Adaptive Workspace Intelligence™

Agent-Hub does more than route by price or uptime. It classifies the task, repository hints, file types, risk level, context size, and required capabilities, then chooses a provider/model/workflow with an explainable reason.

Examples:

  • "Explain this concept" routes to a cheaper fast model.
  • "Refactor this large module" routes to a long-context coding model.
  • "Edit config and run an install" stays in the coding/reviewer path and triggers permission gates.
  • Failed, rate-limited, or quota-exhausted providers automatically fall back.
  • Large repo tasks use context compression and repo-map injection.
  • High-risk shell commands are blocked or require approval before execution.

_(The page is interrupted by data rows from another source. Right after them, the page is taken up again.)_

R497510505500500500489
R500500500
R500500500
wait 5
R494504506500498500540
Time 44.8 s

See /v1/routing-intelligence, /dashboard/routing-intelligence, /v1/routing/last-decision, or /v1/status for selected_provider, selected_model, routing_reason, task_classification, cost_context_estimate, fallback events, permission blocks, workflow progress, and rejected-candidate explanations.

Additional surfaces:

  • /v1/model-leaderboard and /dashboard/model-leaderboard
  • /v1/cost-dashboard and /dashboard/costs
  • /v1/benchmarks and /dashboard/benchmarks
  • /v1/workflow-presets and /v1/workspace/checkpoints

How Learning Works

Agent-Hub learns from real routing outcomes. Each routed request can add a metadata-only memory record with task type, language/framework, repo/context size bucket, risk, selected provider/model/workflow, latency, fallback count, success/failure, timeout, permission denial, reviewer/tool failure, final outcome, and an outcome score.

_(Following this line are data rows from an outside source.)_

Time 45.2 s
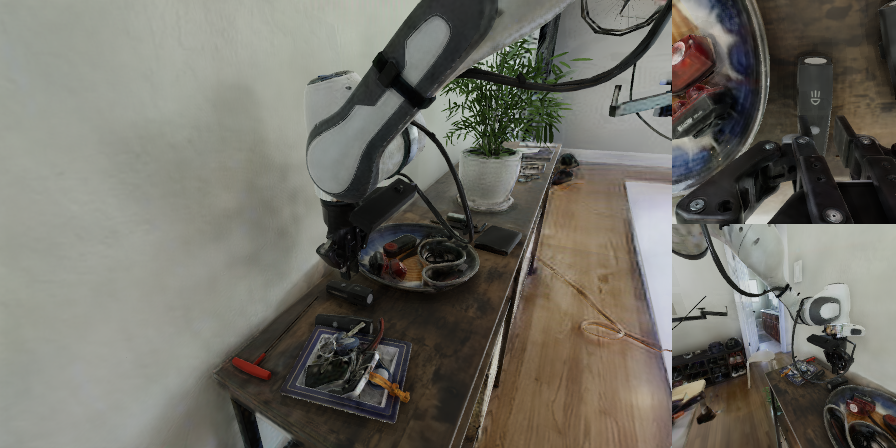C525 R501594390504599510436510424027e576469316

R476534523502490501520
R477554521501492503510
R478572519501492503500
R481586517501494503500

Future decisions compare the new request with similar historical outcomes. A model that repeatedly succeeds on Python refactors is boosted for similar Python refactors. A model that times out on large TypeScript repositories is penalized for similar long-context tasks. Cheap models that perform well on explanation tasks can keep winning those requests.

Inspect or reset memory:

curl http://127.0.0.1:8787/v1/routing-memory/stats
curl http://127.0.0.1:8787/v1/routing-memory/recent
curl -X DELETE http://127.0.0.1:8787/v1/routing-memory

Routing Explainability

Every routing decision includes a RoutingDecisionExplanation object derived from the real candidate scorecards. It includes selected model, selected workflow, risk level, reasons, rejected candidates, provider/model rankings, adaptive learning signals, routing-memory signals, cost comparison, and context optimization.

Surfaces:

  • GET /v1/routing-intelligence
  • GET /dashboard/routing-intelligence
  • GET /v1/routing/last-decision
  • GET /v1/routing-decision/{request_id}
  • .agent-hub/state/routing_decisions.jsonl
  • VS Code Routing Intelligence panel

Workflow Intelligence

Agent-Hub tracks direct routing, single-worker, planned-worker, reviewed-worker, and team-reviewed workflows. Adaptive analytics report success rate, latency, token usage, cost, retries, failovers, and best planner/worker models per workflow task.

Enterprise Governance

Agent-Hub keeps provider usage, permissions, tools, workflow events, and audit records behind one local policy boundary. Enterprise audit endpoints and permission gates help centralize provider approval, shell/file safety, and workspace controls.

Cost Optimization

Routing scorecards include known provider costs, context estimates, free/local preferences, quota state, and routing-memory outcomes. The routing intelligence dashboard shows estimated candidate cost savings when comparable candidate costs are available.

Repository Awareness

Repository context, active files, file types, language/framework hints, context pressure, and repo size feed classification and routing. Large or risky coding tasks can be routed toward long-context, tool-capable, review-capable models and workflows.

Competitive Comparison

Most AI gateways route by price, provider, or availability. Agent-Hub routes by workspace context, task risk, historical performance, and real outcomes. See docs/why-agent-hub.md for a comparison with OpenRouter, Cloudflare AI Gateway, Kong AI Gateway, LiteLLM, and Portkey.

Why This Is Different

Most AI gateways route by price, provider, or availability. Agent-Hub routes by workspace context, task risk, historical performance, and real outcomes. This makes routing adaptive instead of static: the gateway gets better as it sees which providers actually work for your repository, file types, risk profile, context size, and workflows.

What It Runs

  • Local HTTP server on 127.0.0.1:8787
  • OpenAI-compatible endpoint: POST /v1/chat/completions
  • Anthropic-compatible endpoint: POST /v1/messages
  • OpenAI Responses-style endpoint: POST /v1/responses
  • OpenRouter-style compatibility path: POST /api/v1/chat/completions
  • Native endpoint: POST /v1/agent
  • Collaborative team mode: mode="group-agent" on /agent or /v1/agent
  • Agent workspace tools: list, read, search, and write files under workspace_dir
  • Free-only routing and context-window preflight checks before provider calls
  • JSON file inbox: .agent-hub/inbox/*.json
  • Session logs: .agent-hub/state/sessions/*.json
  • Context diagnostics: GET /debug/context and POST /debug/request

Architecture Overview

Agent-Hub is organized around modular backend systems:

  • Router: ranks providers by route, task type, health score, context window, streaming support, tool support, quota state, and user preference.
  • Provider manager: bridges legacy complete() adapters with strict chat() / stream() adapters.
  • Provider adapters: isolate OpenAI, OpenAI-compatible, Ollama, Anthropic, Gemini, local research, and debug echo behavior.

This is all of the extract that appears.